Podemos a également commencé à montrer que la période du
radicalisme était terminée et à envoyer le signal de l'émergence
d'une organisation plus pragmatique. Selon Diego Muro, politiste à
l'Institut de hautes études internationales de Barcelone, Podemos
est au milieu d'un « processus de dé-radicalisation car il
vise à devenir un parti attrape-tout ».
Pour
essayer d'apparaître moins menaçant aux yeux de la classe moyenne,
Podemos a quelque peu relooké son programme économique. Rédigé
d'après les conseils de l'économiste Juan Torres López et du
politologue Vicenç Navarro, le nouveau programme n'envisage plus la
sortie de l'Espagne de la zone euro.
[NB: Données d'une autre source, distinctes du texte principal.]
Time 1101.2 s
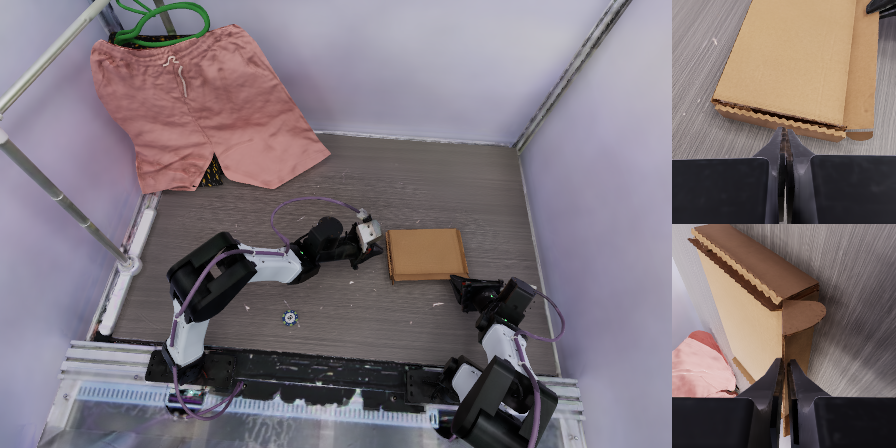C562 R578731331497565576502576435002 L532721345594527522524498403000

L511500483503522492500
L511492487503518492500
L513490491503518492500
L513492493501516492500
A la place, il indique qu'il
conviendra de rechercher plus de souplesse dans la négociation avec
les créanciers du pays, autrement dit la même position ou presque
que celle du PSOE. Disparus également les éléments les plus
controversés du Manifeste électoral des élections européennes,
tels que le revenu de base universel et l'audit citoyen de la dette
publique, le premier étant jugé trop coûteux et le second
impraticable. Au lieu de cela, le nouveau programme met l'accent sur
une augmentation du salaire minimum et la garantie qu'il n'y aurait
pas nouvelles coupes dans les dépenses sociales, ce qui est commun
aux partis progressistes.
Pour
Podemos, faire face aux défis contradictoires du progressisme et de
l'éligibilité relève d'une délicate gymnastique. Le parti ne peut
pas édulcorer son discours à l'excès sans détruire l'alchimie qui
le rend si spécial. En cas d'autres glissements vers le centre,
Podemos court le risque d'être perçu comme cela-même qu'il méprise
le plus: un parti politique ordinaire.